Patients eligible for CHOL003 who have had one invitation to discuss or initiate lipid lowering therapy. A second invitation is required before exception reporting for non-response.
Patients who have had two invitations and remain not on a statin. These are now eligible for exception coding under CHOL003.
Patients eligible for CHOL004 who have received one invitation for a cholesterol blood test. Sending a second invite allows for exception reporting if the patient does not engage. If the patient has had a raised cholesterol result recorded this year, there must be at least two invitations after the most recent result.
Patients with two invitations recorded but no cholesterol result. These can now be exception-coded under CHOL004.
Patients with LDL cholesterol above 2.0 this year. These cases may benefit from repeat testing, statin initiation, or review of current therapy.
A subset of the above report, patients with LDL or nHDL results close to the target threshold (LDL 2.0 - 3.0 or nHDL 2.6 - 3.6). Worth reviewing or rechecking as treatment may be required depending on updated readings.
Patients not on statin therapy and no PCA codes recorded. Useful group to target for either initiating statins or applying a valid exception code.
Patients not on therapy, no result recorded this year, but with a previously raised cholesterol result. High-priority for testing, intervention, or coding action.
Patients on lipid lowering therapy, no result recorded this year, and previously had raised cholesterol. Should be followed up to confirm control and support CHOL004 achievement.
Patients aged 80+, not on statin therapy, and only eligible for CHOL003 due to CKD. May be appropriate to apply a PCA based on age or clinical judgement.
Patients not on statins or alternative lipid lowering therapy, who have had a PCA previously. Review to confirm whether the exception still applies, or if statin therapy should now be considered.
Patients over the age of 80 who are showing as eligible for CHOL003 solely due to CKD. Clinicians may wish to review this cohort of patients to see if they do want to consider prescribing statins, or if this is not required.
Patients are showing as eligible for CHOL003 solely due to CKD, but have a normal eGFR. These are likely to be inappropriately coded.

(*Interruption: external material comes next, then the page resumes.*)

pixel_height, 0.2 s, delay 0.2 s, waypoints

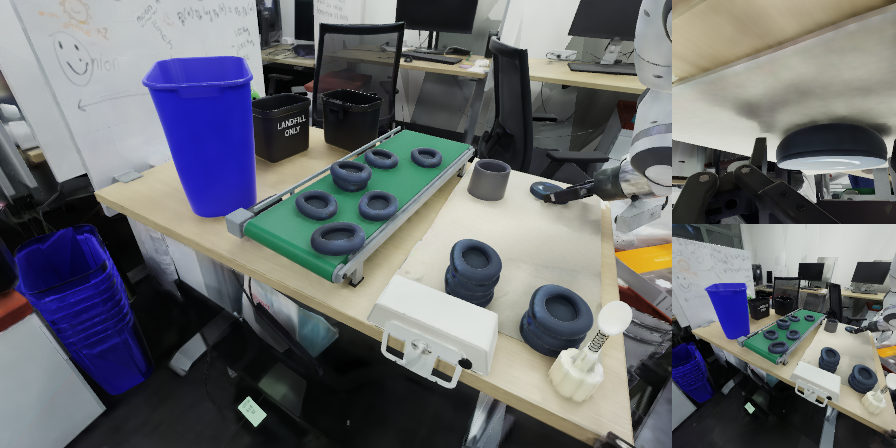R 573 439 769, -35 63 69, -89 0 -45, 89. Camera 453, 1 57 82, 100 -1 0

Action: Recode CKD classification based on current renal function. If CKD is no longer clinically appropriate, correcting the code may remove the patient from CHOL003, avoiding unnecessary follow-up
Patients who are not on any lipid lowering therapy, with a statin PCA such as 'Statin declined' recorded this year. This is insufficient to remove them from the CHOL003 indicator.
Action: Add a lipid lowering therapy PCA such as 'Lipid lowering therapy declined'.
Patients on statin therapy, no lipid result this year, but previous result was normal. These are ideal for opportunistic testing โ likely to meet CHOL004 with one up-to-date result.
Patients not on a statin, no lipid result this year, but previous results were in range. May still be low-risk. A repeat lipid test could confirm if statin treatment or PCA is appropriate.